If so what kind of information?

Trying the branch and informing what you like or don't like would be helpful. It could be anything, e.g. insn names. As I wrote RTL insns should work for serious Ruby programs. I definitely can not say the same about JIT. Still there is a chance that RTL breaks some code. Also RTL code might be slower because not all edge cases are implemented with the same level optimization as stack code (e.g. multiple assignment) and some Ruby code can be better fit to the stack insns. It would be interesting to see such code.

MJIT is at very early stages of development. I think it will have a big chance to be successful if I achieve inlining on the path RUBY->C->Ruby for a reasonable compilation time. But even implementing this will not speed some Ruby code considerably (e.g. floating point benchmarks can not be speed up without changing representation of double/VALUE in MRI).

The project is still at very early stages. I am planning to spend
half of my work time on it at least for an year. I'll decide what to
do with the project in about year depending on where it is going to.

In the README you explain very well all the surroundings around your
choices and the possibilities.

I omitted a few other pros and cons of the choices.

That makes me believe there may be space for collaboration from
someone that is willing to get deeper into the C level code.
If there is anyway I can be helpful please say so.

Thank you. I guess if I get some considerable performance improvement, some help can be useful for more or less independent works. But unfortunately, I am not at this stage yet. I hope to get performance improvements I expect in a half year.

Once again thank you very much and keep up with your excellent
contribution making available to the rest of us the same level of
detail and conversation as much as possible.

Thank you for kind words, Daniel and Eric.

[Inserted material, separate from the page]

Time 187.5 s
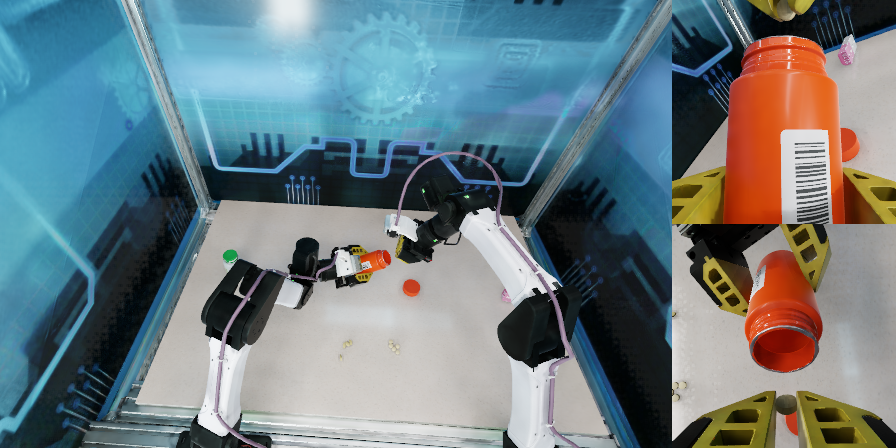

I was waiting a little bit to see the amount of reception this post
would have and surprisingly only Eric replied to you.
Why is that?

I think people need some time to evaluate the current state of the project and perspectives. It is not a traditional approach to JIT. This is what at least I would do myself. There are a lot of details in the new code. I would spend time to read sources to understand the approach better. And usually the concerned people are very busy. So it might need a few weeks.

#15 [ruby-core:80495] Updated by vmakarov (Vladimir Makarov) 29 days ago

Sorry, Matthew. I can not find your message on
https://bugs.ruby-lang.org/issues/12589. So I am sending this message
through email.

On 03/29/2017 04:36 PM, Matthew Gaudet wrote:

Hi Vladimir,

First and foremost, let me join in with others in thanking you for
opening up your experimentation. I suspect that you'd be one of the
'secret' Ruby JITs Chris Seaton was talking about [1]. One more secret
JIT to go :)

Thank you. I would not call it a secret. I wrote about it couple times
publicly. But it was a quite development. This is my first major update
about the project.

I believe that implementing JIT in MRI should be more evolutional to
be successful.

[...]

Another thing is to avoid a work duplication.

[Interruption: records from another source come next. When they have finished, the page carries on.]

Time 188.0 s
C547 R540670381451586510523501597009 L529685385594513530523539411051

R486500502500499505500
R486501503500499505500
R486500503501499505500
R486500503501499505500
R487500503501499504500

So far, evolutionary approaches have heavily dominated the work we've
done with Ruby+OMR as well. I also recently wrote an article about what
needs to happen with Ruby+OMR [2]. One thing in that article I want to
call out is my belief that those of us working on JIT compilers for MRI
have many opportunities to share ideas, implementation and features.
My hope is that we can all keep each other in mind when working on
things.

I read your article. It was helpful. And I am agree with you about
sharing the ideas.
I haven't had a huge amount of time to go through your patches, though,
I have gone through some of it. One comment I would make is that it
seems you've got two very separate projects here: One is a re-design of
YARV as an RTL machine, and the other is MJIT, your JIT that takes
advantage of the structure of the RTL instructions. In my opinion, it is
worth considering these two projects separately. My (offhand) guess
would be that I could adapt Ruby+OMR to consume the RTL instructions in
a couple of weeks, and other (secret) JITs may be in a similar place.

Yes, may be you are right about separating the project. For me it is
just one project. I don't see MJIT development without RTL. I'll need a
program analysis and RTL is more adequate approach for this than stack
insns.

Your approach to MJIT certainly seems interesting. I was quite
impressed with the compile times you mentioned -- when I was first
thinking about your approach I had thought they would be quite a bit
higher.

One question I have (and this is largely for the Ruby community to
answer) is about how to measure impacts from JITs on non-performance
metrics. In this case for example, should MJIT's dynamic memory
footprint be computed as the total of the Ruby process and GCC, or
can we maybe ignore the GCC costs -- at a cost to compilation time you
could do the compiles elsewhere, and you have a clear path to
Ahead-of-Time compilation in your mind.

Yes we should measure memory footprint too to compare different JITs.

MJIT code itself is currently very small about 40KB. GCC code is
pretty big about 20MB (LLVM library is even bigger) but code of multiple
running instances of GCC (even hundred of them) will have the same 20MB
in memory at least on Linux.

The data created in GCC is more important. GCC is not monstrous. As any
optimizing compiler, it works by passes (in GCC there are more 300 of
them): a pass gets IR, allocates the pass data, transforms IR, and frees
the data. So the peak consumption is not big. I'd say the peak
consumption for typical ISEQ with the compiled environment would be
about couple megabytes.

GCC developers really care about data consumption and compiler speed.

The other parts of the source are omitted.